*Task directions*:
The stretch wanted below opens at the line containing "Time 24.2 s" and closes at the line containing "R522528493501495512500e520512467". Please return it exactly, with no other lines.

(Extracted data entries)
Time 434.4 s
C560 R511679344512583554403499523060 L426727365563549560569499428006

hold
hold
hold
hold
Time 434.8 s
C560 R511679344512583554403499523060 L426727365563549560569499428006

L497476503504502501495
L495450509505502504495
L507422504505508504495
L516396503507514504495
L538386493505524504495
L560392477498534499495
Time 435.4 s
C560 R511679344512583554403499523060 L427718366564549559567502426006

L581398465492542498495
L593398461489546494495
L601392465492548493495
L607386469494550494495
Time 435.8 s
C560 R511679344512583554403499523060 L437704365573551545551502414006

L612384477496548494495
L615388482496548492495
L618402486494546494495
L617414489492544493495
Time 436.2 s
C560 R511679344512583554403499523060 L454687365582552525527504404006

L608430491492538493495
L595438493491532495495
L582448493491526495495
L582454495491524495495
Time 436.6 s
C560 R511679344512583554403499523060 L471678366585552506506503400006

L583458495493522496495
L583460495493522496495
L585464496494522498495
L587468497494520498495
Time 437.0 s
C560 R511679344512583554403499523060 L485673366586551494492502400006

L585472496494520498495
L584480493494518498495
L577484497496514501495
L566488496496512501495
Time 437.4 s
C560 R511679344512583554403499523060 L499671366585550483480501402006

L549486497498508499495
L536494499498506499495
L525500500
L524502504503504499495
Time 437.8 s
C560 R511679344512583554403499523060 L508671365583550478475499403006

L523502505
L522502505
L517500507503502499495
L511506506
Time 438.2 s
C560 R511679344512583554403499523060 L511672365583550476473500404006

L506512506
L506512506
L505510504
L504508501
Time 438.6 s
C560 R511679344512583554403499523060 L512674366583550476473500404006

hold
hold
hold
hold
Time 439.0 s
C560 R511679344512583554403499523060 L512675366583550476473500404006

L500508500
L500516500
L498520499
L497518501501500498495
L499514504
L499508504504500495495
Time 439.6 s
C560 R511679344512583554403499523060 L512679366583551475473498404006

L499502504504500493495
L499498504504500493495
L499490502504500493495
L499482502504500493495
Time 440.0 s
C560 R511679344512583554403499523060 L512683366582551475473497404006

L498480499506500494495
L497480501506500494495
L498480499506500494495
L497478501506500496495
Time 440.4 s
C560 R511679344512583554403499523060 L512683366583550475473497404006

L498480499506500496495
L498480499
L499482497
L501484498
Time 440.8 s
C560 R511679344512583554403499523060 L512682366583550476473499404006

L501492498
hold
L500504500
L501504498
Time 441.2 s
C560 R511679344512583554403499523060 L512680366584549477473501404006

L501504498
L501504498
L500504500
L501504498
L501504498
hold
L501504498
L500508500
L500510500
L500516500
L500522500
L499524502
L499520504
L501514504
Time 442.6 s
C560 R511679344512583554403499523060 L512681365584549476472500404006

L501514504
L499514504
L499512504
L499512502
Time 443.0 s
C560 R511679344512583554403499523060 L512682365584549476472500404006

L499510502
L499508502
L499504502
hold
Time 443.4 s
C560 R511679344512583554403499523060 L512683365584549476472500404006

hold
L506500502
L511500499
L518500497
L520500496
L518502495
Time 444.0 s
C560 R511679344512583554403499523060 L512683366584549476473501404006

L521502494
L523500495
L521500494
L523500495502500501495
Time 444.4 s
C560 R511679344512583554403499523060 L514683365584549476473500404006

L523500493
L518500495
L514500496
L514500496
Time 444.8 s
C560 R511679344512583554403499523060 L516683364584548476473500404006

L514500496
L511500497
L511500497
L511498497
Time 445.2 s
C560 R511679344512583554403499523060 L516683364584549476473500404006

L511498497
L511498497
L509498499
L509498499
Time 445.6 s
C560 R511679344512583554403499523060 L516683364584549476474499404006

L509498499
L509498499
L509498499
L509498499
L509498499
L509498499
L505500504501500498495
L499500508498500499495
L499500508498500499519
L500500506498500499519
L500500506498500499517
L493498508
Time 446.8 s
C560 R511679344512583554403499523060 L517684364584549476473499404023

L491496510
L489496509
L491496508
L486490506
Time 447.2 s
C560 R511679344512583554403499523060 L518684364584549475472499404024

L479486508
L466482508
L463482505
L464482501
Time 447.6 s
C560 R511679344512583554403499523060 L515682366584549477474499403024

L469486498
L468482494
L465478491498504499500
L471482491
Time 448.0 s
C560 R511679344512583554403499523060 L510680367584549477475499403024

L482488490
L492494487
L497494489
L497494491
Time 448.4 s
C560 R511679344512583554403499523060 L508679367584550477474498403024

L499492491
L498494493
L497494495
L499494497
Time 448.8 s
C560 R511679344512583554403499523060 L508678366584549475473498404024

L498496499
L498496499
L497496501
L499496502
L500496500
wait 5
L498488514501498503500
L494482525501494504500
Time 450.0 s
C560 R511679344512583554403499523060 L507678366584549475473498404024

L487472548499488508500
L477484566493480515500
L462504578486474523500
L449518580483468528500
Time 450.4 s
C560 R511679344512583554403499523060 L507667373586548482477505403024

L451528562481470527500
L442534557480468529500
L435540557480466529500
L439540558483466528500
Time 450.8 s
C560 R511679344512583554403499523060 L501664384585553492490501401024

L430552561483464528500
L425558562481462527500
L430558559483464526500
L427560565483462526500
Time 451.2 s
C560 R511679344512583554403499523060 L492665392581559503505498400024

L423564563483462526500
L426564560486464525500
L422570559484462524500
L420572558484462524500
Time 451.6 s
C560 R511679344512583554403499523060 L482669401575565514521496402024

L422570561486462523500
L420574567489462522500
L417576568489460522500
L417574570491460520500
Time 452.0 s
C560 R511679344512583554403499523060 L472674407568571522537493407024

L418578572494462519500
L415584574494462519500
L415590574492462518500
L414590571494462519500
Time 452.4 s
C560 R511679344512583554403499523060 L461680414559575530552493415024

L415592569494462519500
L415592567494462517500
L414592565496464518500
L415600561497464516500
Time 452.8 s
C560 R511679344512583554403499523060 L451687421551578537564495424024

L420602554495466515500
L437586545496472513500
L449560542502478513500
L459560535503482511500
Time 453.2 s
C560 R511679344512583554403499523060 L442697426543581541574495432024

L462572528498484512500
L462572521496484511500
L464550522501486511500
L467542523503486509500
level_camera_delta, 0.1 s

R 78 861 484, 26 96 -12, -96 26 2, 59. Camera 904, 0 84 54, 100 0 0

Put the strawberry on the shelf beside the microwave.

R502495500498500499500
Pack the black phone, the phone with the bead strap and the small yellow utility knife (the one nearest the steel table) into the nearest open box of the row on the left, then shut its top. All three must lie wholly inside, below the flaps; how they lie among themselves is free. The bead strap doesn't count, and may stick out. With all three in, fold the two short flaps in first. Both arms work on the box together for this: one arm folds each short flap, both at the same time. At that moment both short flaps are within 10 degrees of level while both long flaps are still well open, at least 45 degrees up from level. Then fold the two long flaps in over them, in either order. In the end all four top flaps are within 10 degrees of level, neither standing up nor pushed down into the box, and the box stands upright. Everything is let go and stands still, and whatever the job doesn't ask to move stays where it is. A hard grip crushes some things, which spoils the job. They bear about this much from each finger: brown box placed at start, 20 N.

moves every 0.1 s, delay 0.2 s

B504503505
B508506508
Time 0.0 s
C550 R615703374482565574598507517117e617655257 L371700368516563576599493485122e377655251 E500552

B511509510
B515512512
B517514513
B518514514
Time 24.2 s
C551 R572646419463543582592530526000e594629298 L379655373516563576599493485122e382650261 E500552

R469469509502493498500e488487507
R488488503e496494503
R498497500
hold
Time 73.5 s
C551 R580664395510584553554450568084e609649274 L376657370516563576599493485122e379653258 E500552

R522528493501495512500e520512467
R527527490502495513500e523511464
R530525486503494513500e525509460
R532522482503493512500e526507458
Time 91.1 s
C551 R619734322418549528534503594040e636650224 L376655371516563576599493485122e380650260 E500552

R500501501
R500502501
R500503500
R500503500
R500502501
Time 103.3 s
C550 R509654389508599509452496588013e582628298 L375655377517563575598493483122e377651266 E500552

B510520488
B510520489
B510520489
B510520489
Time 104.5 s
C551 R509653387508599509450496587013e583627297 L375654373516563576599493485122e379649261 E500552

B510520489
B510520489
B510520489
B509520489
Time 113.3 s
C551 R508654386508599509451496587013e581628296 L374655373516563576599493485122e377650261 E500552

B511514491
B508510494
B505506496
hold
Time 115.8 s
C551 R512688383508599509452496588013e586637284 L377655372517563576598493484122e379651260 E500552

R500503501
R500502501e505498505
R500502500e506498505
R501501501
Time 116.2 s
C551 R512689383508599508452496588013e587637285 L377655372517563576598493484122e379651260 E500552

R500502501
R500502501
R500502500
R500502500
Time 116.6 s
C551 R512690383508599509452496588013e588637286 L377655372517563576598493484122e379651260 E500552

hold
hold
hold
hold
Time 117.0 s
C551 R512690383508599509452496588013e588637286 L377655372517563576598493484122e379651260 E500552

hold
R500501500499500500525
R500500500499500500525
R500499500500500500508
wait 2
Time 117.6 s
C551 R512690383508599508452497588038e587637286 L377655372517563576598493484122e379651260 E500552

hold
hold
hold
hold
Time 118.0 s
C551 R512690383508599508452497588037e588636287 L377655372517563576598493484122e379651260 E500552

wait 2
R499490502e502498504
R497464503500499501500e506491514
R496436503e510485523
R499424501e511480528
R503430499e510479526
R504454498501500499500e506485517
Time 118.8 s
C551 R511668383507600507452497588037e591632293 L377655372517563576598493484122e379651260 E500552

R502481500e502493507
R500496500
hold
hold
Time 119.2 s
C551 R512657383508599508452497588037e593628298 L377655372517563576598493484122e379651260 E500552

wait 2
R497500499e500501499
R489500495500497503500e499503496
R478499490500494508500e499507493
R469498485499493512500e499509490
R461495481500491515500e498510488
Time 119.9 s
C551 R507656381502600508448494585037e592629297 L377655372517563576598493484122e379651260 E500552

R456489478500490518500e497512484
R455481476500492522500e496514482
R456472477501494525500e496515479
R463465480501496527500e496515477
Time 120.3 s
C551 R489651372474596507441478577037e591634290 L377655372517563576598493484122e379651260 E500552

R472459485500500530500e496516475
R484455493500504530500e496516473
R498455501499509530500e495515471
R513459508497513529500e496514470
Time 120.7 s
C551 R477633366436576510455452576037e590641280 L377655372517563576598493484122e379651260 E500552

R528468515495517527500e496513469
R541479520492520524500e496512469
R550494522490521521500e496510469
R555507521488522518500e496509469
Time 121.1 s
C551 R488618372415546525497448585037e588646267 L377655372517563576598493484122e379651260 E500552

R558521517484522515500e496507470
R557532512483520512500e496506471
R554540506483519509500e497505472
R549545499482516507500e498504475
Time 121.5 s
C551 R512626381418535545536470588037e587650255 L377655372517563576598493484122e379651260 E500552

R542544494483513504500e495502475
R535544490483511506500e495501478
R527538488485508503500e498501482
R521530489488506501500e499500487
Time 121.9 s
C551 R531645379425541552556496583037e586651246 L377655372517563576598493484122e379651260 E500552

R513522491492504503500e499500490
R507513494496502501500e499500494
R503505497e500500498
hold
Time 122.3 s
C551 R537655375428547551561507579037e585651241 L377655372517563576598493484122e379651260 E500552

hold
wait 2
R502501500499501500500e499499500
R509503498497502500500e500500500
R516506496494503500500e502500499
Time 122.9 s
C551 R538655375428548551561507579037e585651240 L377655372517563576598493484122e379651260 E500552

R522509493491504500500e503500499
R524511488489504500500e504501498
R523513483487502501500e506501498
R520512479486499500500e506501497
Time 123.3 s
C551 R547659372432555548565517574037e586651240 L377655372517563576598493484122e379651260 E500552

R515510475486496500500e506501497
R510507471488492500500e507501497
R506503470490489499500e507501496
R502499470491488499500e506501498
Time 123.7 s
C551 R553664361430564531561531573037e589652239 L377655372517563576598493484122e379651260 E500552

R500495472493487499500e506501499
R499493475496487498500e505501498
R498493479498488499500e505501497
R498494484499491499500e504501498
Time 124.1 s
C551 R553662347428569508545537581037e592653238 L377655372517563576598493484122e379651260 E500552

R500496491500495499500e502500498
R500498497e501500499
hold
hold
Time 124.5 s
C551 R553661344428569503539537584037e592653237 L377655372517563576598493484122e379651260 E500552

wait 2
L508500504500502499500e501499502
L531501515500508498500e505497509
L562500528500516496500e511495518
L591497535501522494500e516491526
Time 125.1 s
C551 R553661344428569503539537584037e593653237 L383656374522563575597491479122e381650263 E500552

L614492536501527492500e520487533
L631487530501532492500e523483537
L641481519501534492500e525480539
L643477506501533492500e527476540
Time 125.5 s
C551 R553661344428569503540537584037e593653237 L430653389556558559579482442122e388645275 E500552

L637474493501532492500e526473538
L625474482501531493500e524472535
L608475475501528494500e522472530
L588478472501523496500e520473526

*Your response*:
Time 24.2 s
C551 R572646419463543582592530526000e594629298 L379655373516563576599493485122e382650261 E500552

R469469509502493498500e488487507
R488488503e496494503
R498497500
hold
Time 73.5 s
C551 R580664395510584553554450568084e609649274 L376657370516563576599493485122e379653258 E500552

R522528493501495512500e520512467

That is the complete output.